1. "Hit the Road! 25 People, Places and Things That Should Leave Town" (Nov. 9, 1989)
Howdy, neighbors! Among the targets of our "Committee of Insiders": then Mayor Bill Boner, deejay Carl P. Mayfield, Music Row hit-man Jimmy Bowen, slumlord Carrie Sissom, Sheriff Fate Thomas, The Tennessean and Brentwood.
2. "Another Country: Hard Times, Hard Living in Grundy County" (Dec. 9, 1993)
Writer Galyn Glick dares to suggest the Southern Middle Tennessee county has a reputation for crime and violence—bringing an avalanche of threats from irate Grundy Countians. The worst come from grade-schoolers.
3. "A Good Thing Gone Bad" (Jan. 16 & 23, 1997)
Willy Stern's gripping two-part inquest into the disappearance of Janet Levine March becomes perhaps the best-read cover story in Scene history.
4. "A Yuppie Among the Bubbas" (Sept. 18, 1997)
In her profile of Sen. Steve Cohen, Liz Murray Garrigan writes that the gubernatorial hopeful has "been known to...smoke a joint with a group of [journalists] at a private party." The Scene forgets to mention it was our party.
5. "Sweet Deals Gone Sour" (Nov. 12, 1998)
A Stern investigation into kickbacks, rigged bids and sweetheart deals behind the scenes at Baptist Hospital triggers a citywide scandal. A week later, Baptist ousts its high-flying chairman of the board, C. David Stringfield.
6. "Above the Law" (Oct. 21 & 28, 1999)
Willy Stern probes charges that off-duty security officers are abusing Hispanic residents at a Nashville apartment complex send shock waves through Nashville law enforcement and set off a firestorm of public outrage.
7. "Thirsty for Company" (June 28, 2007)
P.J. Tobia's article about El Dos de Oros, a Murfreesboro Road dive where Anglo barflies sell beers and company to lonesome Hispanic men, shows many readers a side of Nashville immigrant life they haven't seen—and they don't want to see it again.
8. "Black Out" (Aug. 6, 2008)
Matt Pulle reports that well-connected attorney David Ewing, a black Nashvillian, has gotten the shaft in his bid to join the Belle Meade Country Club for five years and counting. In the same issue: Jeff Woods' characterization of possible Veep material Phil Bredesen as the "Philbot 3000."

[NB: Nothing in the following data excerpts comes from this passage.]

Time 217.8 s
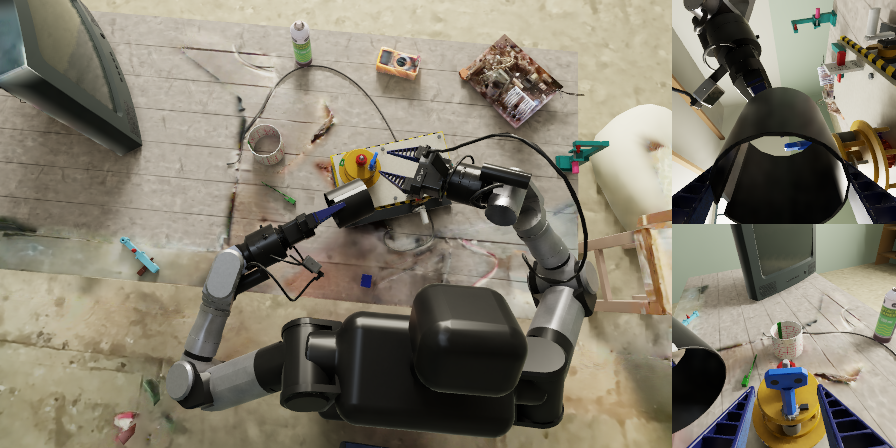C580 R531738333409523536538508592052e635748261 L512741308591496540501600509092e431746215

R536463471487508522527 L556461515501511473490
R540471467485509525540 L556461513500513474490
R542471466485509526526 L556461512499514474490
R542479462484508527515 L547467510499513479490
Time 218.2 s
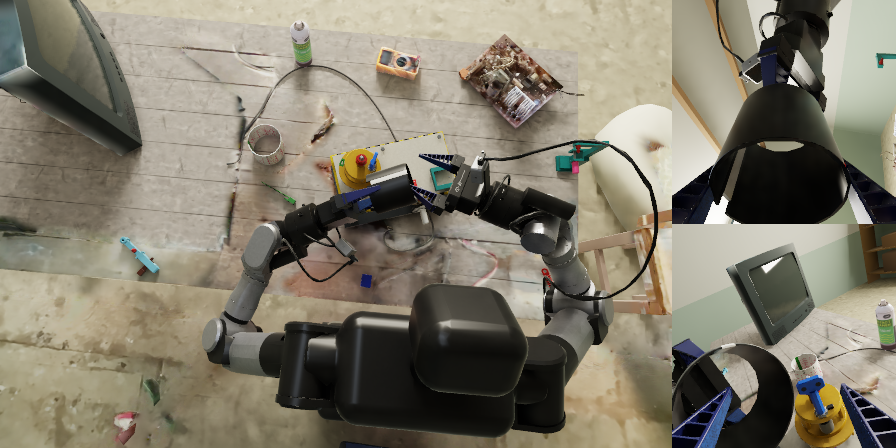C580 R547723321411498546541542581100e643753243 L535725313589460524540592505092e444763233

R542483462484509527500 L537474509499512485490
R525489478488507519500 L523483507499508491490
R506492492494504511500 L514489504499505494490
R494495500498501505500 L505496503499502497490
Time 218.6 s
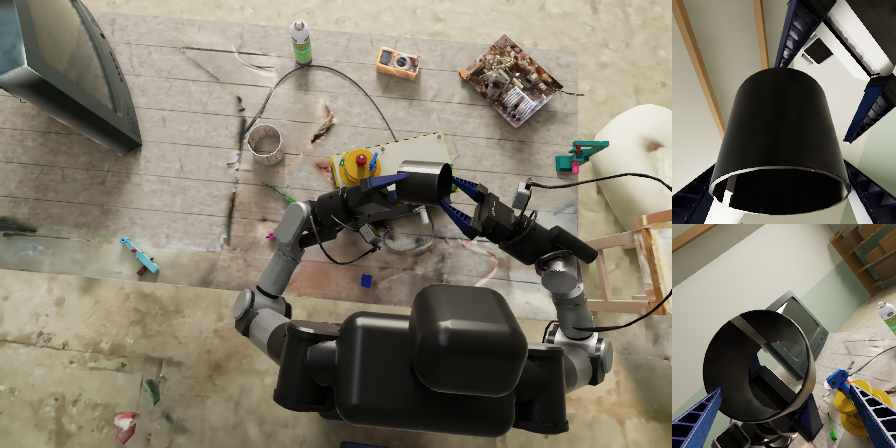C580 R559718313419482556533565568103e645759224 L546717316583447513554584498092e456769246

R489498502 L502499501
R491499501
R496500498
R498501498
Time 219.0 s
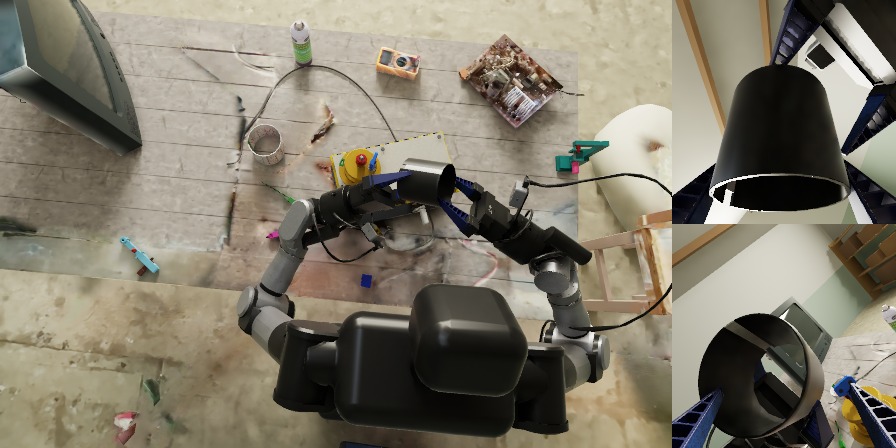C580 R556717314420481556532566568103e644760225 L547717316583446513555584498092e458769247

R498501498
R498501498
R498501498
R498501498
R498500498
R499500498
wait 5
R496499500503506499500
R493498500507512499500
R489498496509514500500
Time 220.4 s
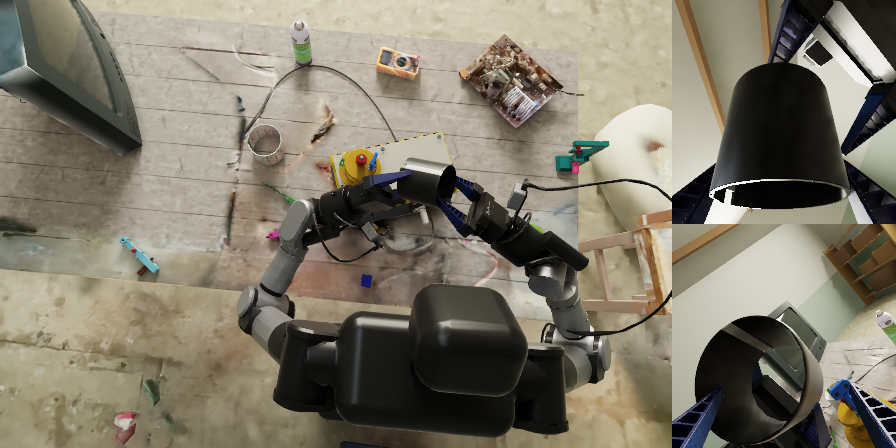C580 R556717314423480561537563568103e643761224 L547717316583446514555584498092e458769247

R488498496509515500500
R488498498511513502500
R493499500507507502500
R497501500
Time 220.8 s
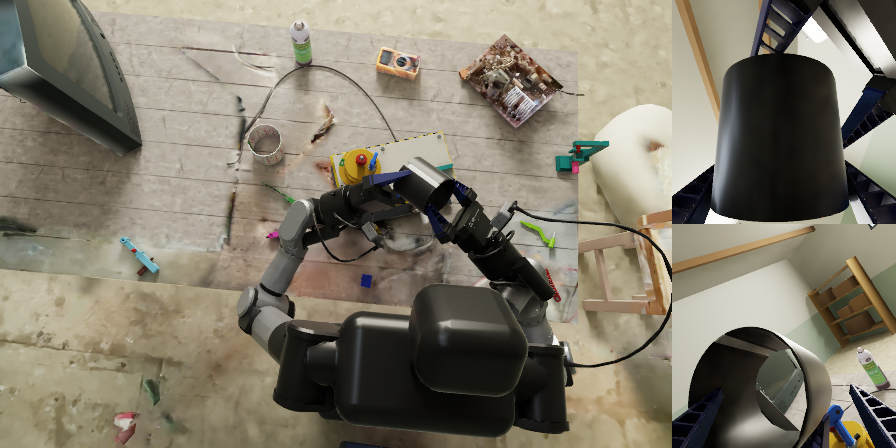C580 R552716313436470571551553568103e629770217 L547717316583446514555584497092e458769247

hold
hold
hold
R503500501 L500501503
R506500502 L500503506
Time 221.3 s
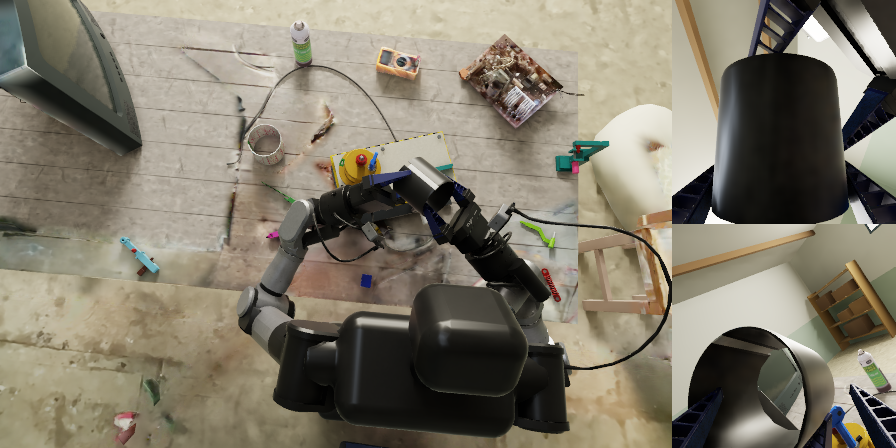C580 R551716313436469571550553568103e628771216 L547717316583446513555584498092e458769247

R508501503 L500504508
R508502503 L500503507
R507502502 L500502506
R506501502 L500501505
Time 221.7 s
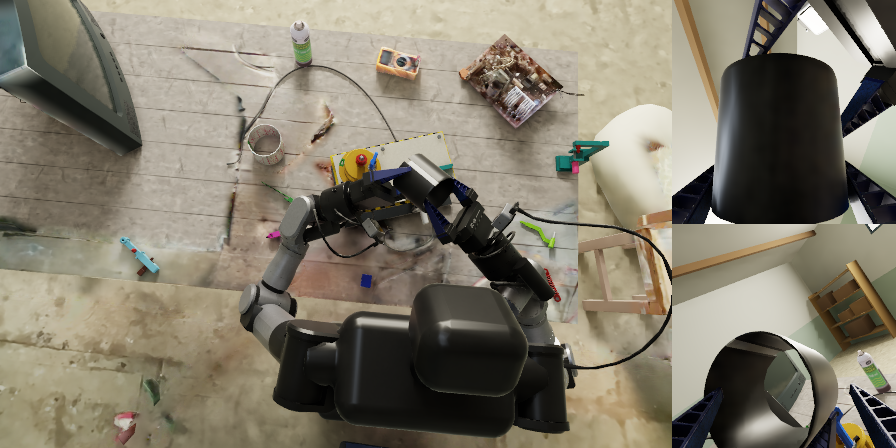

9. "Jesus RX" (Oct. 1, 2008)
A Caleb Hannan piece about troubling practices at the faith-based recovery program Mercy Ministries draws an outpouring of emails from former staffers and patients—some accusing Hannan of distortion, others alleging even more problems at Mercy.
10. "Washed in the Blood" (June 18, 2009)
Debate continues over Brantley Hargrove's article about Madison minister Rev. Maury Davis and the homicidal past he invokes in sermons. Most of the fury rages online, the growing trend of the moment—but that's a topic for another anniversary.